UNION ALL is a set operator that stacks rows vertically by combining the results of multiple SELECT statements.

  • UNION ALL keeps duplicates (fast).
  • UNION removes duplicates (slower because it must deduplicate).

This is different from joins:

  • Joins combine related tables horizontally (more columns per row).
  • Unions combine compatible result sets vertically (more rows).

Why is it important?

  • Reporting: combine data from multiple partitions/tables (monthly tables, regional tables)
  • Log analysis: append multiple sources while keeping all entries
  • Performance: when you do not need deduplication, UNION ALL avoids sorting/hashing

Where does it fit?

UNION ALL is part of SQL set operators (along with UNION, and in PostgreSQL also INTERSECT and EXCEPT). You typically use it with SELECT queries and sometimes inside views.


Syntax & Rules

Core Syntax

SELECT col1, col2
FROM t1
UNION ALL
SELECT col1, col2
FROM t2;

Available Options / Parameters

RuleWhat it meansNotes
Same column counteach SELECT must return same number of columnsotherwise error
Type compatibilitycorresponding columns must be castable to a common typeexplicit casts often help
Column namesoutput column names come from the first SELECTaliases in later SELECTs do not rename outputs
ORDER BY placementORDER BY applies to the full uniononly once, at the end
LIMIT placementLIMIT applies to the full unionuse parentheses/CTEs if you need per-branch limits

Key Rules and Considerations

  • Use UNION ALL by default unless you explicitly need deduplication.
  • If you need to tag which branch a row came from, add a literal column (for example, '2024' AS source_year).
  • Always define ordering at the end if you need stable output.

Step-by-Step Examples

Example 1: Combine Two Tables (Duplicates Kept) (Beginner)

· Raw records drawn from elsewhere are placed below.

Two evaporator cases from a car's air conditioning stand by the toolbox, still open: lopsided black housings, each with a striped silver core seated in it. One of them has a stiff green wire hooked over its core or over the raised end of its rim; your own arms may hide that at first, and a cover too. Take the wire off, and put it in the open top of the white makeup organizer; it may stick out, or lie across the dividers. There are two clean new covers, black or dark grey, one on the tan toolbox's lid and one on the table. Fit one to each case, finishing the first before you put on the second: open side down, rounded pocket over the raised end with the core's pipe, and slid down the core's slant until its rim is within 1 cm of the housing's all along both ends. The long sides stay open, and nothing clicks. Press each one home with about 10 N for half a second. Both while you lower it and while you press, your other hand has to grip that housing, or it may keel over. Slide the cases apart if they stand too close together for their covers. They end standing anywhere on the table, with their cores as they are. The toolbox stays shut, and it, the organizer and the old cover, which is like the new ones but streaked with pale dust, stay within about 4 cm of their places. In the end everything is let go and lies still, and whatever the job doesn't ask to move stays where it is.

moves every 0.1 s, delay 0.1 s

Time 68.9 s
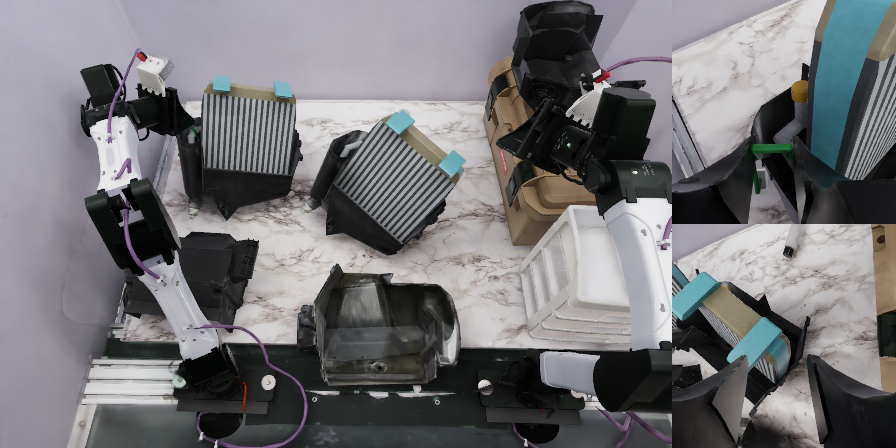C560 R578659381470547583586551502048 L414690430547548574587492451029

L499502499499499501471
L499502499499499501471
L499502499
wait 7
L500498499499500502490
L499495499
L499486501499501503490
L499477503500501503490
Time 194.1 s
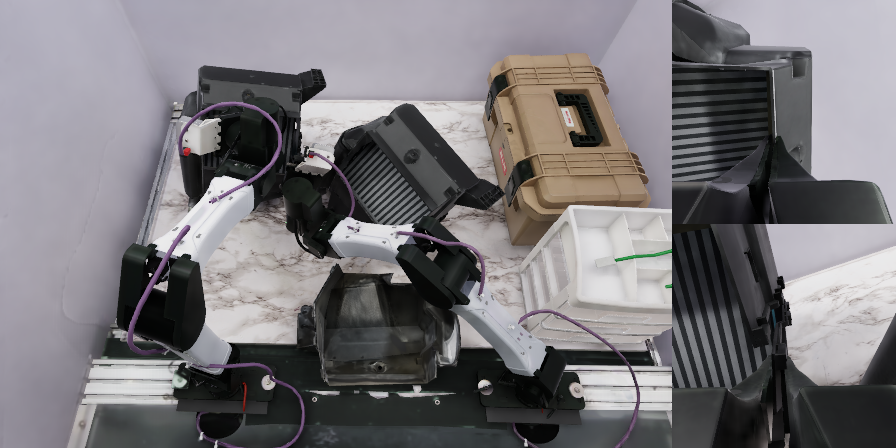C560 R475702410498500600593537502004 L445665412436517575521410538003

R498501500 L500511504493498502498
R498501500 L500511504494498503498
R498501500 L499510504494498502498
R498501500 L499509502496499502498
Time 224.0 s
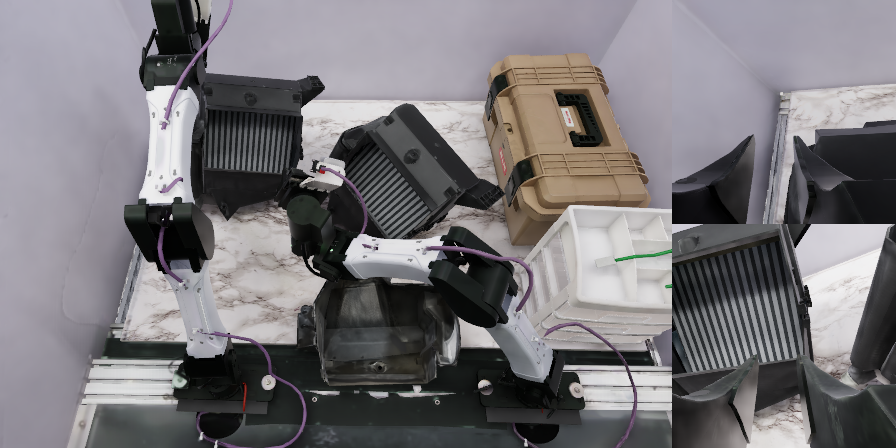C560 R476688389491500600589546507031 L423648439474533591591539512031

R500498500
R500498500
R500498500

CREATE TABLE customers_usa (
customer_id bigint PRIMARY KEY,
full_name text NOT NULL
);

CREATE TABLE customers_canada (
customer_id bigint PRIMARY KEY,
full_name text NOT NULL
);

INSERT INTO customers_usa (customer_id, full_name) VALUES
(1, 'Alice'),
(2, 'Bob');

INSERT INTO customers_canada (customer_id, full_name) VALUES
(3, 'Claire'),
(4, 'Bob');

SELECT full_name
FROM customers_usa
UNION ALL
SELECT full_name
FROM customers_canada
ORDER BY full_name;

Expected output:

 full_name
----------
Alice
Bob
Bob
Claire
(4 rows)

Explanation:

  • Bob appears twice because duplicates are not removed.

Example 2: Add a Source Column (Intermediate)

SELECT full_name, 'USA' AS country
FROM customers_usa
UNION ALL
SELECT full_name, 'Canada' AS country
FROM customers_canada
ORDER BY full_name, country;

Expected output:

 full_name | country
----------+---------
Alice | USA
Bob | Canada
Bob | USA
Claire | Canada
(4 rows)

Explanation:

  • Adding a literal column is the simplest way to label provenance.

Example 3: UNION vs UNION ALL (Deduplication) (Intermediate)

SELECT full_name
FROM customers_usa
UNION
SELECT full_name
FROM customers_canada
ORDER BY full_name;

Expected output:

 full_name
----------
Alice
Bob
Claire
(3 rows)

Explanation:

  • UNION deduplicates, so Bob appears once.

Example 4: ORDER BY and LIMIT Apply to the Whole Union (Advanced)

SELECT full_name
FROM customers_usa
UNION ALL
SELECT full_name
FROM customers_canada
ORDER BY full_name
LIMIT 2;

Expected output:

 full_name
----------
Alice
Bob
(2 rows)

Explanation:

  • The ORDER BY and LIMIT apply to the combined output.

Example 5: Type Alignment with CAST (Advanced)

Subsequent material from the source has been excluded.